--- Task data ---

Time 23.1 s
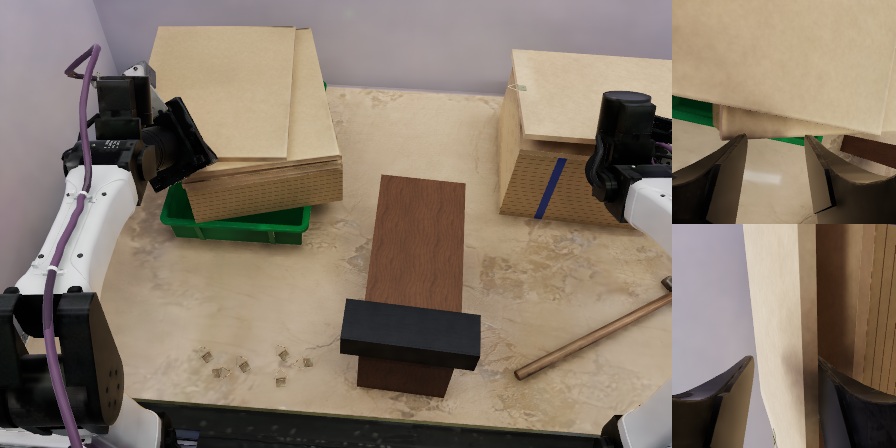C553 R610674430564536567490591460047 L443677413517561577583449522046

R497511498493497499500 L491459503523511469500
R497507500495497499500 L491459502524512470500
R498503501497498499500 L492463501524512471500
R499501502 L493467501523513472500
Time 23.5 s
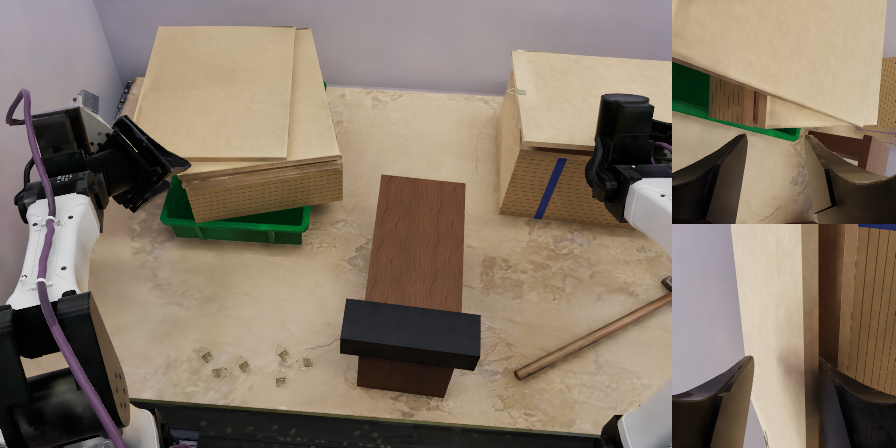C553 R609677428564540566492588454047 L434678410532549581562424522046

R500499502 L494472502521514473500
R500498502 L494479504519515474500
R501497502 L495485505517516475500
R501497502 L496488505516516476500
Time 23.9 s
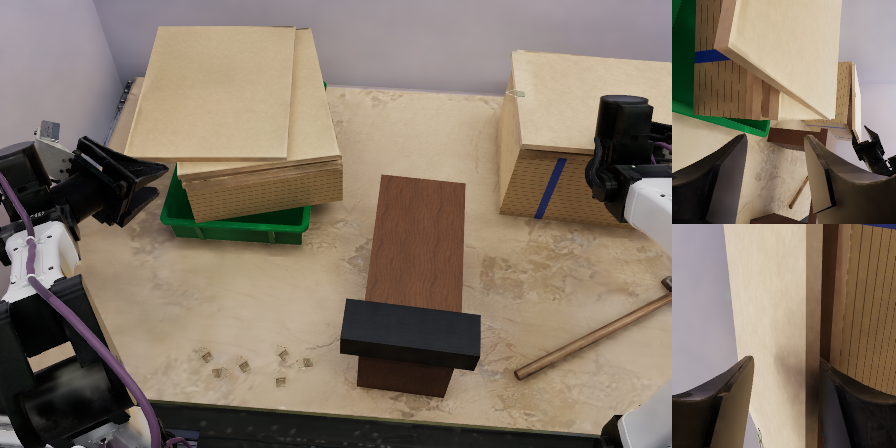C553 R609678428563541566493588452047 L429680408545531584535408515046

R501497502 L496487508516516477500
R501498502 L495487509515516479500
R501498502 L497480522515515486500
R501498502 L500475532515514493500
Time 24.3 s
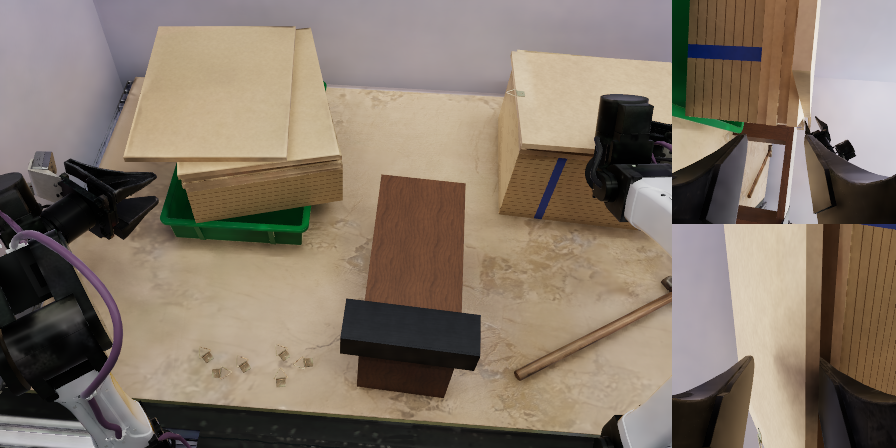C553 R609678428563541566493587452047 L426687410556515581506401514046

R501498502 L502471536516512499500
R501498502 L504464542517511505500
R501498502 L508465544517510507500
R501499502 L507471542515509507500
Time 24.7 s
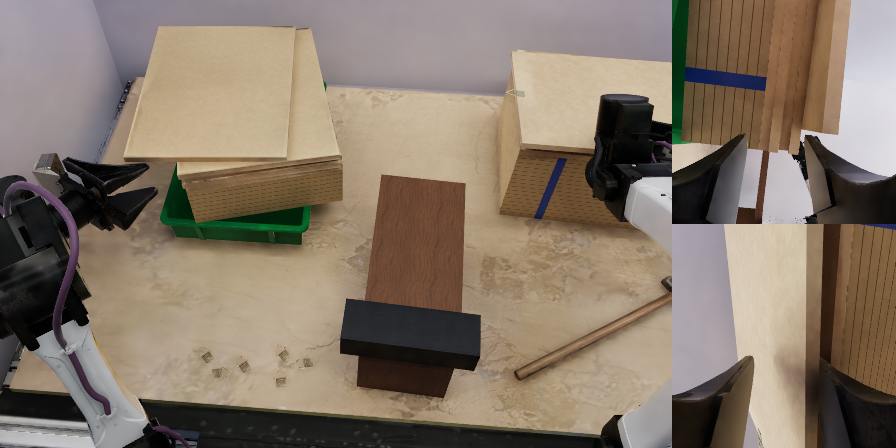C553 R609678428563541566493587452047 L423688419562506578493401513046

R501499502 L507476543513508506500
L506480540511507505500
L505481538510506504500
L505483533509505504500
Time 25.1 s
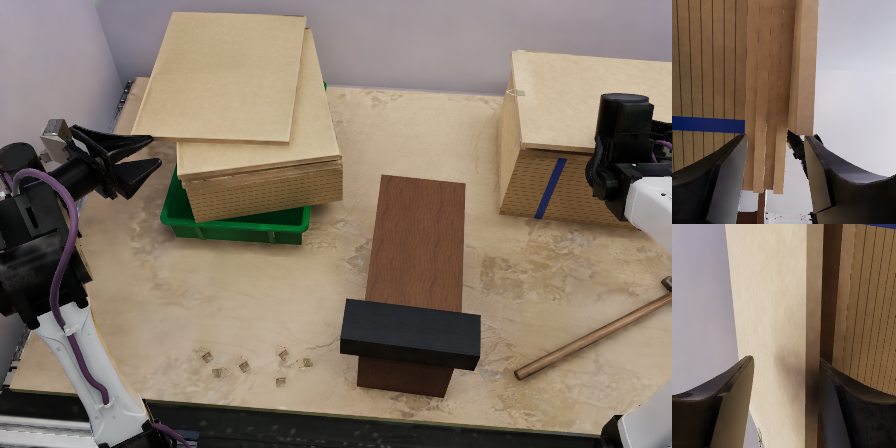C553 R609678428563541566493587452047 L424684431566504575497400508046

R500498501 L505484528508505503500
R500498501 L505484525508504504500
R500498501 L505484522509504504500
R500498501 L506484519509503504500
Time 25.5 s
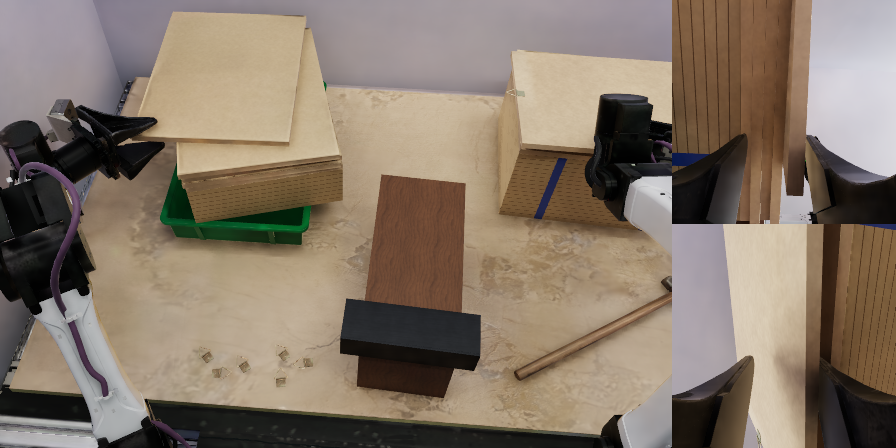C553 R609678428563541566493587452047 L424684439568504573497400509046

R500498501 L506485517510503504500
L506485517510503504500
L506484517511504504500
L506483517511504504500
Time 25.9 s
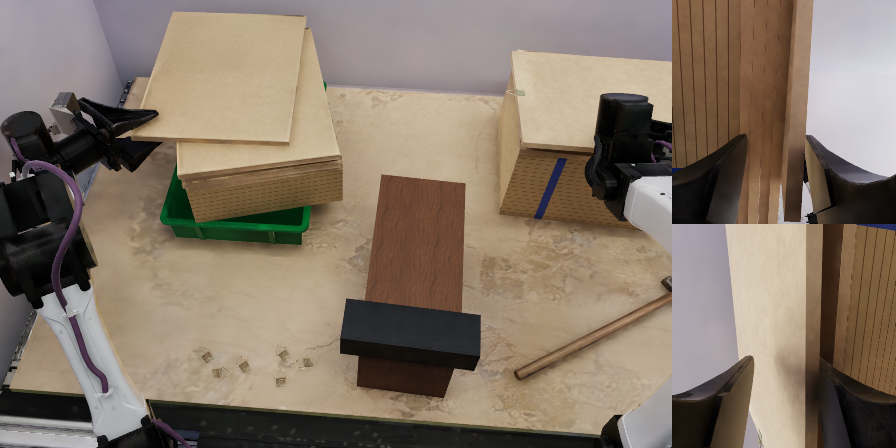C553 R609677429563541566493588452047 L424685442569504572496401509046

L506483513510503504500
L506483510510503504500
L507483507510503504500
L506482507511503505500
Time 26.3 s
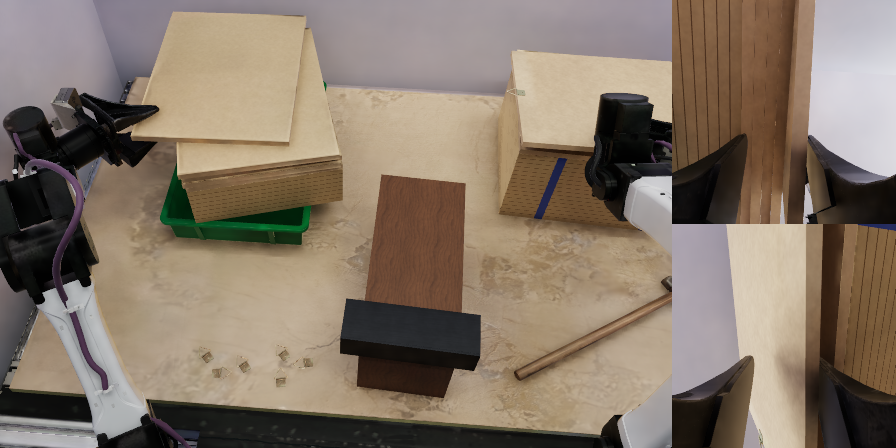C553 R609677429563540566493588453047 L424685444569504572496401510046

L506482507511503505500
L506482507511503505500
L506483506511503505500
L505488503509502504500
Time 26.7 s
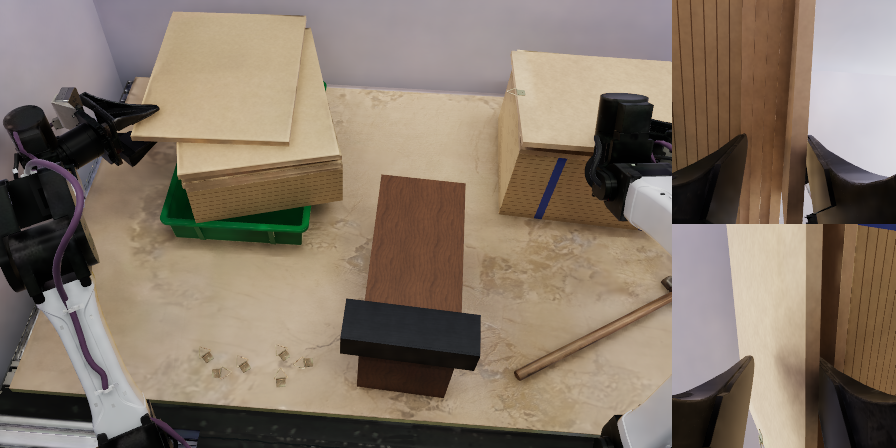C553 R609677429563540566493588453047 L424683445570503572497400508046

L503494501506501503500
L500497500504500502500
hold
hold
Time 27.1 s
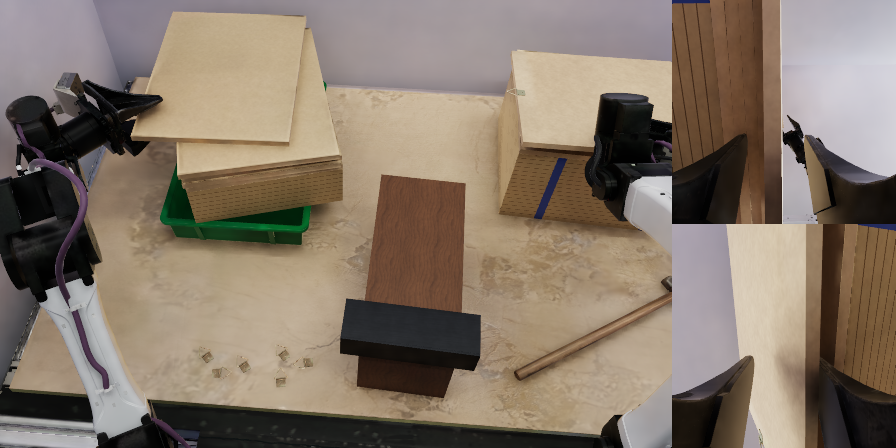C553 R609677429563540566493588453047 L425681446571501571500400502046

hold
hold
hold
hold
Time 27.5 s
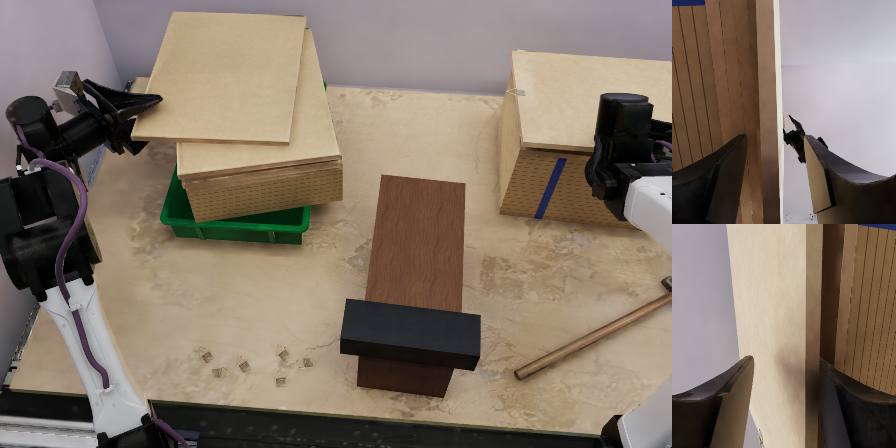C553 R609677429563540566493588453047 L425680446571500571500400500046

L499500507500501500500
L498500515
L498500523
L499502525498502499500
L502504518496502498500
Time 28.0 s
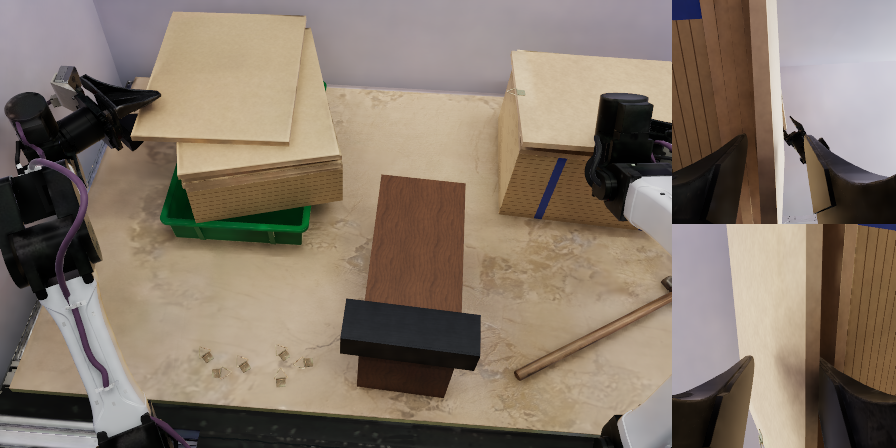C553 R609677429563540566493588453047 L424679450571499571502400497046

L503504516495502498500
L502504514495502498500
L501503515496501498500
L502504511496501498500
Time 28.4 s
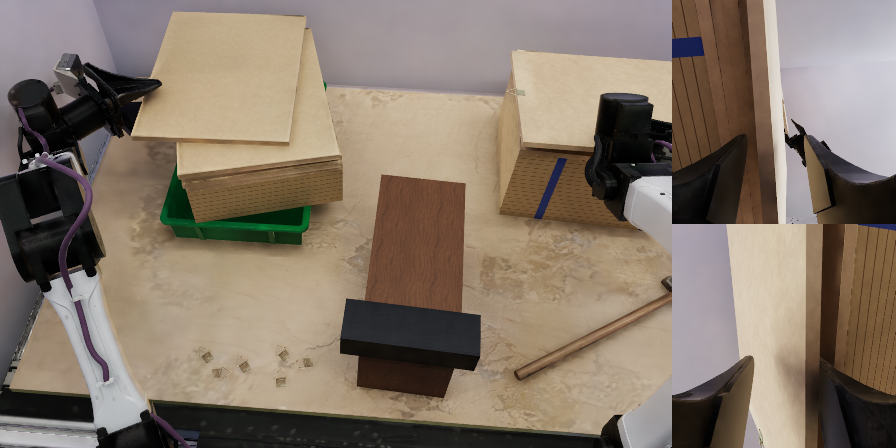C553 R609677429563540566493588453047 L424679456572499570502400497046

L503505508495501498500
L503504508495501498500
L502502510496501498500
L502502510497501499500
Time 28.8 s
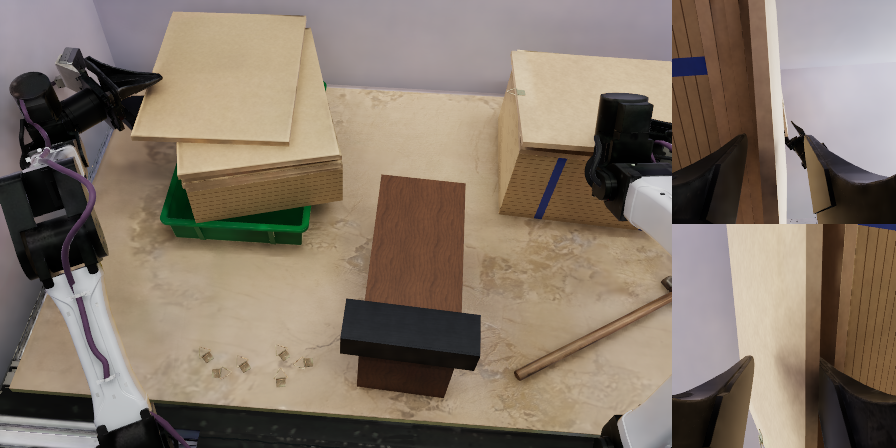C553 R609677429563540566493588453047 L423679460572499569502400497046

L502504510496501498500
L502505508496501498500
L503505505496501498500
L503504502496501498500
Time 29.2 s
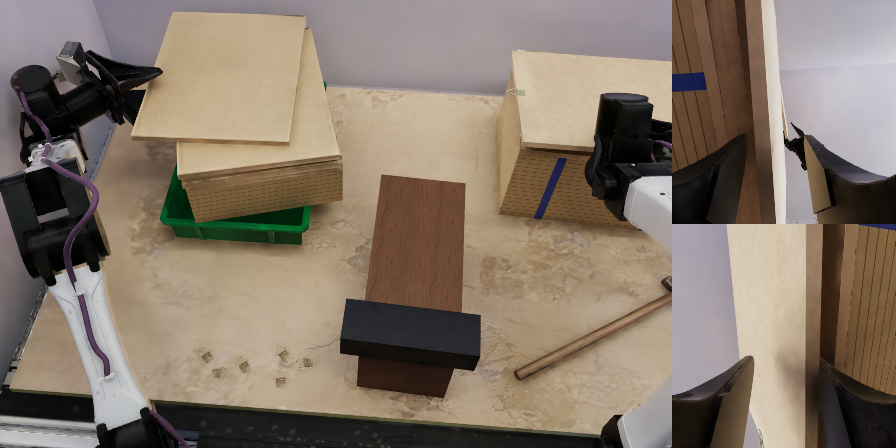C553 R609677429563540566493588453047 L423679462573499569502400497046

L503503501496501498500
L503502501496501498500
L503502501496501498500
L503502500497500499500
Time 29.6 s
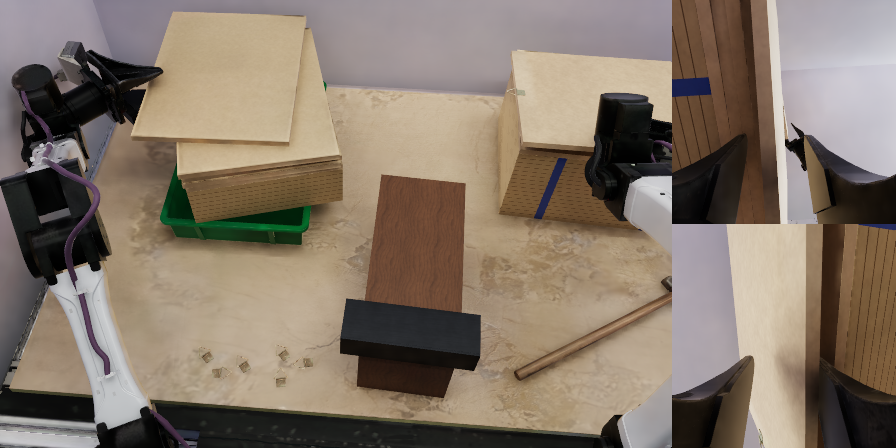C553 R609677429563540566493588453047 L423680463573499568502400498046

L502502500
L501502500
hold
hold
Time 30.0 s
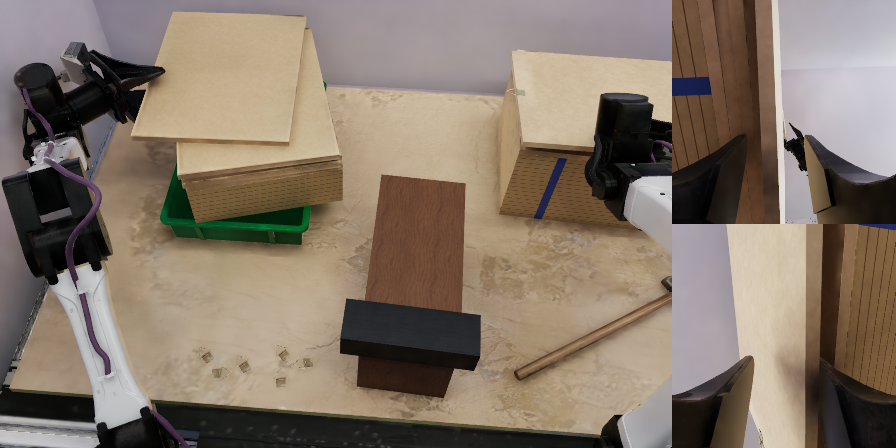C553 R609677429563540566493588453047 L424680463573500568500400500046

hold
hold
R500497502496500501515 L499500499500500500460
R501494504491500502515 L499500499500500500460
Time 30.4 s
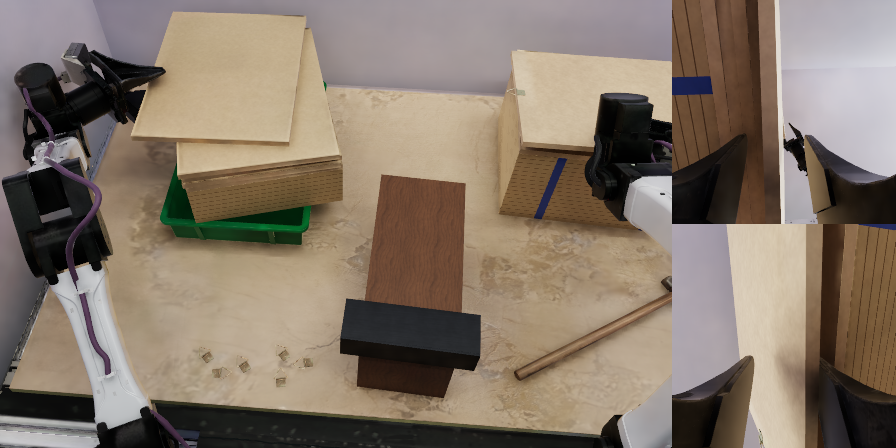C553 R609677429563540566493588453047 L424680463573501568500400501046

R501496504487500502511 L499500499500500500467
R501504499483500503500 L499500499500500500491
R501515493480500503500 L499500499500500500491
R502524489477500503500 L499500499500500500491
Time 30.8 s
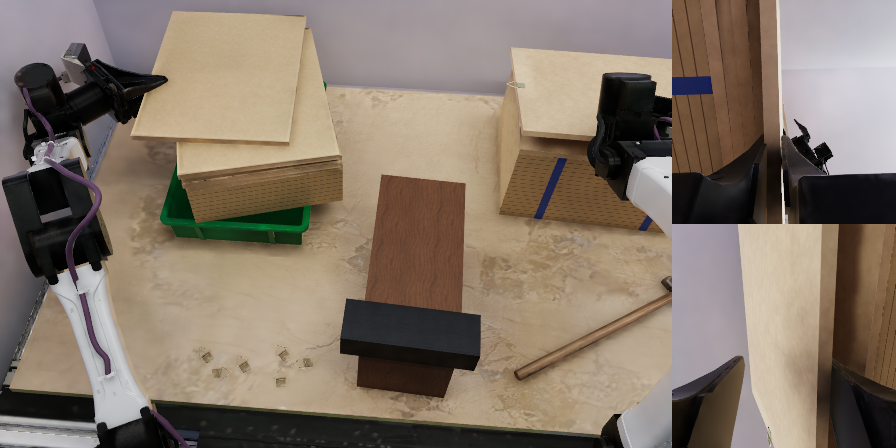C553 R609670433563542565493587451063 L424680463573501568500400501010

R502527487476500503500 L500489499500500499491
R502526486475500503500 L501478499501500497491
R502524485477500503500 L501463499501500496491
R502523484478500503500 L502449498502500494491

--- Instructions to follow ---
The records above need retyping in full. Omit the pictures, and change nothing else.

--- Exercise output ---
Time 23.1 s
C553 R610674430564536567490591460047 L443677413517561577583449522046

R497511498493497499500 L491459503523511469500
R497507500495497499500 L491459502524512470500
R498503501497498499500 L492463501524512471500
R499501502 L493467501523513472500
Time 23.5 s
C553 R609677428564540566492588454047 L434678410532549581562424522046

R500499502 L494472502521514473500
R500498502 L494479504519515474500
R501497502 L495485505517516475500
R501497502 L496488505516516476500
Time 23.9 s
C553 R609678428563541566493588452047 L429680408545531584535408515046

R501497502 L496487508516516477500
R501498502 L495487509515516479500
R501498502 L497480522515515486500
R501498502 L500475532515514493500
Time 24.3 s
C553 R609678428563541566493587452047 L426687410556515581506401514046

R501498502 L502471536516512499500
R501498502 L504464542517511505500
R501498502 L508465544517510507500
R501499502 L507471542515509507500
Time 24.7 s
C553 R609678428563541566493587452047 L423688419562506578493401513046

R501499502 L507476543513508506500
L506480540511507505500
L505481538510506504500
L505483533509505504500
Time 25.1 s
C553 R609678428563541566493587452047 L424684431566504575497400508046

R500498501 L505484528508505503500
R500498501 L505484525508504504500
R500498501 L505484522509504504500
R500498501 L506484519509503504500
Time 25.5 s
C553 R609678428563541566493587452047 L424684439568504573497400509046

R500498501 L506485517510503504500
L506485517510503504500
L506484517511504504500
L506483517511504504500
Time 25.9 s
C553 R609677429563541566493588452047 L424685442569504572496401509046

L506483513510503504500
L506483510510503504500
L507483507510503504500
L506482507511503505500
Time 26.3 s
C553 R609677429563540566493588453047 L424685444569504572496401510046

L506482507511503505500
L506482507511503505500
L506483506511503505500
L505488503509502504500
Time 26.7 s
C553 R609677429563540566493588453047 L424683445570503572497400508046

L503494501506501503500
L500497500504500502500
hold
hold
Time 27.1 s
C553 R609677429563540566493588453047 L425681446571501571500400502046

hold
hold
hold
hold
Time 27.5 s
C553 R609677429563540566493588453047 L425680446571500571500400500046

L499500507500501500500
L498500515
L498500523
L499502525498502499500
L502504518496502498500
Time 28.0 s
C553 R609677429563540566493588453047 L424679450571499571502400497046

L503504516495502498500
L502504514495502498500
L501503515496501498500
L502504511496501498500
Time 28.4 s
C553 R609677429563540566493588453047 L424679456572499570502400497046

L503505508495501498500
L503504508495501498500
L502502510496501498500
L502502510497501499500
Time 28.8 s
C553 R609677429563540566493588453047 L423679460572499569502400497046

L502504510496501498500
L502505508496501498500
L503505505496501498500
L503504502496501498500
Time 29.2 s
C553 R609677429563540566493588453047 L423679462573499569502400497046

L503503501496501498500
L503502501496501498500
L503502501496501498500
L503502500497500499500
Time 29.6 s
C553 R609677429563540566493588453047 L423680463573499568502400498046

L502502500
L501502500
hold
hold
Time 30.0 s
C553 R609677429563540566493588453047 L424680463573500568500400500046

hold
hold
R500497502496500501515 L499500499500500500460
R501494504491500502515 L499500499500500500460
Time 30.4 s
C553 R609677429563540566493588453047 L424680463573501568500400501046

R501496504487500502511 L499500499500500500467
R501504499483500503500 L499500499500500500491
R501515493480500503500 L499500499500500500491
R502524489477500503500 L499500499500500500491
Time 30.8 s
C553 R609670433563542565493587451063 L424680463573501568500400501010

R502527487476500503500 L500489499500500499491
R502526486475500503500 L501478499501500497491
R502524485477500503500 L501463499501500496491
R502523484478500503500 L502449498502500494491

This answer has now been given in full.